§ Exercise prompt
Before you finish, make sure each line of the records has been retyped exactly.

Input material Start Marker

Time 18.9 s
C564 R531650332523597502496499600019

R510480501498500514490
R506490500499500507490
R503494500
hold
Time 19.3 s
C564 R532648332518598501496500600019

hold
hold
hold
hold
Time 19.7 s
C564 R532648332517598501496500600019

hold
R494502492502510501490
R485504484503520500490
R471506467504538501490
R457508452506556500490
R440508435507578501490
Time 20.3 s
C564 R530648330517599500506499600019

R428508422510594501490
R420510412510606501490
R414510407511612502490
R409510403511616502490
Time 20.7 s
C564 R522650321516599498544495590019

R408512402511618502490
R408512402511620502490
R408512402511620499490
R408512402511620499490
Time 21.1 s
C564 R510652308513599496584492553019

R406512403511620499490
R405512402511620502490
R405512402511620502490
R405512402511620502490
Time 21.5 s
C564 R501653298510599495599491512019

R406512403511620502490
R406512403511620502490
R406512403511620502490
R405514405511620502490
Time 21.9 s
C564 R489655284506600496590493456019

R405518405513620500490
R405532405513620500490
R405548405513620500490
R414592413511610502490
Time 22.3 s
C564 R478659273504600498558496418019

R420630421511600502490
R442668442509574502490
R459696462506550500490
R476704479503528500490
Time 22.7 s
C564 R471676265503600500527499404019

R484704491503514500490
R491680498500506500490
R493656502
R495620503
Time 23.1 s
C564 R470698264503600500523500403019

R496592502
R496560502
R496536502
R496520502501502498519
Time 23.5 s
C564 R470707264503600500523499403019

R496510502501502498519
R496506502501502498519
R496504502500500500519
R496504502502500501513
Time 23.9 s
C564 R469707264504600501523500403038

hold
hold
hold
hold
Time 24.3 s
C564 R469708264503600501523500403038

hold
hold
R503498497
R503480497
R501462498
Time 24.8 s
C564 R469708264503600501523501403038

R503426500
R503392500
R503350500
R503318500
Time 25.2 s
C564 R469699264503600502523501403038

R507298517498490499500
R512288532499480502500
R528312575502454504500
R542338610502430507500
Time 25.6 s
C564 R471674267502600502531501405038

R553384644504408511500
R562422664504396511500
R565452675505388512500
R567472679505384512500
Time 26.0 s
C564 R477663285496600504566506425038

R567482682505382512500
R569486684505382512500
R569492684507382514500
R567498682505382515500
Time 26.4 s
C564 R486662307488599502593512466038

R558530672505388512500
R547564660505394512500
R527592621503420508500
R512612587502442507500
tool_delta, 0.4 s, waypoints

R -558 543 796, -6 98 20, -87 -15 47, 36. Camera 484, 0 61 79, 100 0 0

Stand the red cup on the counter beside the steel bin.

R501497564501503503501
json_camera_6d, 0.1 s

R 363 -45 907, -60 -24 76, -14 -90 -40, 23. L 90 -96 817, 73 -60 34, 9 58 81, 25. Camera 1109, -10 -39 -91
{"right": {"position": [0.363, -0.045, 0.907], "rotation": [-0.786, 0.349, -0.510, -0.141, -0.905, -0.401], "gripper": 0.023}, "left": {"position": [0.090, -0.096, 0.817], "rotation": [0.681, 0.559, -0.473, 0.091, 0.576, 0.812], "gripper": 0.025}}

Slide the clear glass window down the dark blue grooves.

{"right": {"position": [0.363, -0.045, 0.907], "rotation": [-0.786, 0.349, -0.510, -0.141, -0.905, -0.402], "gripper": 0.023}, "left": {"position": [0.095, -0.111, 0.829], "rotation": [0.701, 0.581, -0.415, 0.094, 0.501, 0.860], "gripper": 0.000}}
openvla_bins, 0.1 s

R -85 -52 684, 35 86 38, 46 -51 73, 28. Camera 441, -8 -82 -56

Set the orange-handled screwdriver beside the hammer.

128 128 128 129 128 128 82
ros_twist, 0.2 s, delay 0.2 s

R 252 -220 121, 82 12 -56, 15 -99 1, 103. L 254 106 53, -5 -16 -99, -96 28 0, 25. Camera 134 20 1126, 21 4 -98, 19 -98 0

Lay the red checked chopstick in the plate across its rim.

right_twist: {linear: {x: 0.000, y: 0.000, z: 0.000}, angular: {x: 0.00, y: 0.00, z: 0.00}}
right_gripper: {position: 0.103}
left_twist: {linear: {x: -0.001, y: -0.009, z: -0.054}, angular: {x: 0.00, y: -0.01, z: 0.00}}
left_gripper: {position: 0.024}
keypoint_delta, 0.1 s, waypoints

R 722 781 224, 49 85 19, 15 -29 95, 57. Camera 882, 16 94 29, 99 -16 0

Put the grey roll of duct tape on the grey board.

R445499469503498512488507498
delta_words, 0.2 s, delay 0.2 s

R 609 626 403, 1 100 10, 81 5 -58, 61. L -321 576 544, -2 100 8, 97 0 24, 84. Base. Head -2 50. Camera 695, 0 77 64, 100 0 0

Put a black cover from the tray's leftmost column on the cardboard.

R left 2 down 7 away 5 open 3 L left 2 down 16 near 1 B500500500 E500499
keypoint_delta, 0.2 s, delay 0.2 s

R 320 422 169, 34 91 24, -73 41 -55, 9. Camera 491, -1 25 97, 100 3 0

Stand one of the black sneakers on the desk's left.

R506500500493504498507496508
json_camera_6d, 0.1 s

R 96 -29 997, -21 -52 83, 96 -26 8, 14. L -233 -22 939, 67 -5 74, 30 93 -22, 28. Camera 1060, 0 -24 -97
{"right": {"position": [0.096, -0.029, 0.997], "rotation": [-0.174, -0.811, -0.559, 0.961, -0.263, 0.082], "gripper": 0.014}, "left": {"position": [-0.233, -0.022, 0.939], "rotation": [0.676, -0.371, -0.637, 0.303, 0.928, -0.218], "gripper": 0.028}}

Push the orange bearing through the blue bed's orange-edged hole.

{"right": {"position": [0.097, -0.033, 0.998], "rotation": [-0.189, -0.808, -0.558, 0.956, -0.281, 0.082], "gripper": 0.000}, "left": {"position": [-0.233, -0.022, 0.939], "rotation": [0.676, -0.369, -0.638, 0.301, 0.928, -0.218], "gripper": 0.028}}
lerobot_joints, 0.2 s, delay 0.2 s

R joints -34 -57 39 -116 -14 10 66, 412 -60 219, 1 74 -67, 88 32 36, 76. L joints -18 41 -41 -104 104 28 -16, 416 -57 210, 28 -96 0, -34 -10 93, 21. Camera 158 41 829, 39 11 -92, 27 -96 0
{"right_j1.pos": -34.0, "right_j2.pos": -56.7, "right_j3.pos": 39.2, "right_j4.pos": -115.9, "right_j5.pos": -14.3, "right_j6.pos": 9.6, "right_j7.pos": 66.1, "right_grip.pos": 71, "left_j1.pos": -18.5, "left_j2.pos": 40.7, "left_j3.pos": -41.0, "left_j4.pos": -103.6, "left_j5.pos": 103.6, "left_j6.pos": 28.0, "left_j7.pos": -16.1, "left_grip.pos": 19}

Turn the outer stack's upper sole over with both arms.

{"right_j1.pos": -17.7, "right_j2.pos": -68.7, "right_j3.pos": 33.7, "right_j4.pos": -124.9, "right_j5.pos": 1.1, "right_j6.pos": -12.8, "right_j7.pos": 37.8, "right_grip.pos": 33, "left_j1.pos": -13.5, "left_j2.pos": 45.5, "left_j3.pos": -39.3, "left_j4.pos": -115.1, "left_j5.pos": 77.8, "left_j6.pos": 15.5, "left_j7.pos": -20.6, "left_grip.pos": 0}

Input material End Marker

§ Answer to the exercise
Time 18.9 s
C564 R531650332523597502496499600019

R510480501498500514490
R506490500499500507490
R503494500
hold
Time 19.3 s
C564 R532648332518598501496500600019

hold
hold
hold
hold
Time 19.7 s
C564 R532648332517598501496500600019

hold
R494502492502510501490
R485504484503520500490
R471506467504538501490
R457508452506556500490
R440508435507578501490
Time 20.3 s
C564 R530648330517599500506499600019

R428508422510594501490
R420510412510606501490
R414510407511612502490
R409510403511616502490
Time 20.7 s
C564 R522650321516599498544495590019

R408512402511618502490
R408512402511620502490
R408512402511620499490
R408512402511620499490
Time 21.1 s
C564 R510652308513599496584492553019

R406512403511620499490
R405512402511620502490
R405512402511620502490
R405512402511620502490
Time 21.5 s
C564 R501653298510599495599491512019

R406512403511620502490
R406512403511620502490
R406512403511620502490
R405514405511620502490
Time 21.9 s
C564 R489655284506600496590493456019

R405518405513620500490
R405532405513620500490
R405548405513620500490
R414592413511610502490
Time 22.3 s
C564 R478659273504600498558496418019

R420630421511600502490
R442668442509574502490
R459696462506550500490
R476704479503528500490
Time 22.7 s
C564 R471676265503600500527499404019

R484704491503514500490
R491680498500506500490
R493656502
R495620503
Time 23.1 s
C564 R470698264503600500523500403019

R496592502
R496560502
R496536502
R496520502501502498519
Time 23.5 s
C564 R470707264503600500523499403019

R496510502501502498519
R496506502501502498519
R496504502500500500519
R496504502502500501513
Time 23.9 s
C564 R469707264504600501523500403038

hold
hold
hold
hold
Time 24.3 s
C564 R469708264503600501523500403038

hold
hold
R503498497
R503480497
R501462498
Time 24.8 s
C564 R469708264503600501523501403038

R503426500
R503392500
R503350500
R503318500
Time 25.2 s
C564 R469699264503600502523501403038

R507298517498490499500
R512288532499480502500
R528312575502454504500
R542338610502430507500
Time 25.6 s
C564 R471674267502600502531501405038

R553384644504408511500
R562422664504396511500
R565452675505388512500
R567472679505384512500
Time 26.0 s
C564 R477663285496600504566506425038

R567482682505382512500
R569486684505382512500
R569492684507382514500
R567498682505382515500
Time 26.4 s
C564 R486662307488599502593512466038

R558530672505388512500
R547564660505394512500
R527592621503420508500
R512612587502442507500
tool_delta, 0.4 s, waypoints

R -558 543 796, -6 98 20, -87 -15 47, 36. Camera 484, 0 61 79, 100 0 0

Stand the red cup on the counter beside the steel bin.

R501497564501503503501
json_camera_6d, 0.1 s

R 363 -45 907, -60 -24 76, -14 -90 -40, 23. L 90 -96 817, 73 -60 34, 9 58 81, 25. Camera 1109, -10 -39 -91
{"right": {"position": [0.363, -0.045, 0.907], "rotation": [-0.786, 0.349, -0.510, -0.141, -0.905, -0.401], "gripper": 0.023}, "left": {"position": [0.090, -0.096, 0.817], "rotation": [0.681, 0.559, -0.473, 0.091, 0.576, 0.812], "gripper": 0.025}}

Slide the clear glass window down the dark blue grooves.

{"right": {"position": [0.363, -0.045, 0.907], "rotation": [-0.786, 0.349, -0.510, -0.141, -0.905, -0.402], "gripper": 0.023}, "left": {"position": [0.095, -0.111, 0.829], "rotation": [0.701, 0.581, -0.415, 0.094, 0.501, 0.860], "gripper": 0.000}}
openvla_bins, 0.1 s

R -85 -52 684, 35 86 38, 46 -51 73, 28. Camera 441, -8 -82 -56

Set the orange-handled screwdriver beside the hammer.

128 128 128 129 128 128 82
ros_twist, 0.2 s, delay 0.2 s

R 252 -220 121, 82 12 -56, 15 -99 1, 103. L 254 106 53, -5 -16 -99, -96 28 0, 25. Camera 134 20 1126, 21 4 -98, 19 -98 0

Lay the red checked chopstick in the plate across its rim.

right_twist: {linear: {x: 0.000, y: 0.000, z: 0.000}, angular: {x: 0.00, y: 0.00, z: 0.00}}
right_gripper: {position: 0.103}
left_twist: {linear: {x: -0.001, y: -0.009, z: -0.054}, angular: {x: 0.00, y: -0.01, z: 0.00}}
left_gripper: {position: 0.024}
keypoint_delta, 0.1 s, waypoints

R 722 781 224, 49 85 19, 15 -29 95, 57. Camera 882, 16 94 29, 99 -16 0

Put the grey roll of duct tape on the grey board.

R445499469503498512488507498
delta_words, 0.2 s, delay 0.2 s

R 609 626 403, 1 100 10, 81 5 -58, 61. L -321 576 544, -2 100 8, 97 0 24, 84. Base. Head -2 50. Camera 695, 0 77 64, 100 0 0

Put a black cover from the tray's leftmost column on the cardboard.

R left 2 down 7 away 5 open 3 L left 2 down 16 near 1 B500500500 E500499
keypoint_delta, 0.2 s, delay 0.2 s

R 320 422 169, 34 91 24, -73 41 -55, 9. Camera 491, -1 25 97, 100 3 0

Stand one of the black sneakers on the desk's left.

R506500500493504498507496508
json_camera_6d, 0.1 s

R 96 -29 997, -21 -52 83, 96 -26 8, 14. L -233 -22 939, 67 -5 74, 30 93 -22, 28. Camera 1060, 0 -24 -97
{"right": {"position": [0.096, -0.029, 0.997], "rotation": [-0.174, -0.811, -0.559, 0.961, -0.263, 0.082], "gripper": 0.014}, "left": {"position": [-0.233, -0.022, 0.939], "rotation": [0.676, -0.371, -0.637, 0.303, 0.928, -0.218], "gripper": 0.028}}

Push the orange bearing through the blue bed's orange-edged hole.

{"right": {"position": [0.097, -0.033, 0.998], "rotation": [-0.189, -0.808, -0.558, 0.956, -0.281, 0.082], "gripper": 0.000}, "left": {"position": [-0.233, -0.022, 0.939], "rotation": [0.676, -0.369, -0.638, 0.301, 0.928, -0.218], "gripper": 0.028}}
lerobot_joints, 0.2 s, delay 0.2 s

R joints -34 -57 39 -116 -14 10 66, 412 -60 219, 1 74 -67, 88 32 36, 76. L joints -18 41 -41 -104 104 28 -16, 416 -57 210, 28 -96 0, -34 -10 93, 21. Camera 158 41 829, 39 11 -92, 27 -96 0
{"right_j1.pos": -34.0, "right_j2.pos": -56.7, "right_j3.pos": 39.2, "right_j4.pos": -115.9, "right_j5.pos": -14.3, "right_j6.pos": 9.6, "right_j7.pos": 66.1, "right_grip.pos": 71, "left_j1.pos": -18.5, "left_j2.pos": 40.7, "left_j3.pos": -41.0, "left_j4.pos": -103.6, "left_j5.pos": 103.6, "left_j6.pos": 28.0, "left_j7.pos": -16.1, "left_grip.pos": 19}

Turn the outer stack's upper sole over with both arms.

{"right_j1.pos": -17.7, "right_j2.pos": -68.7, "right_j3.pos": 33.7, "right_j4.pos": -124.9, "right_j5.pos": 1.1, "right_j6.pos": -12.8, "right_j7.pos": 37.8, "right_grip.pos": 33, "left_j1.pos": -13.5, "left_j2.pos": 45.5, "left_j3.pos": -39.3, "left_j4.pos": -115.1, "left_j5.pos": 77.8, "left_j6.pos": 15.5, "left_j7.pos": -20.6, "left_grip.pos": 0}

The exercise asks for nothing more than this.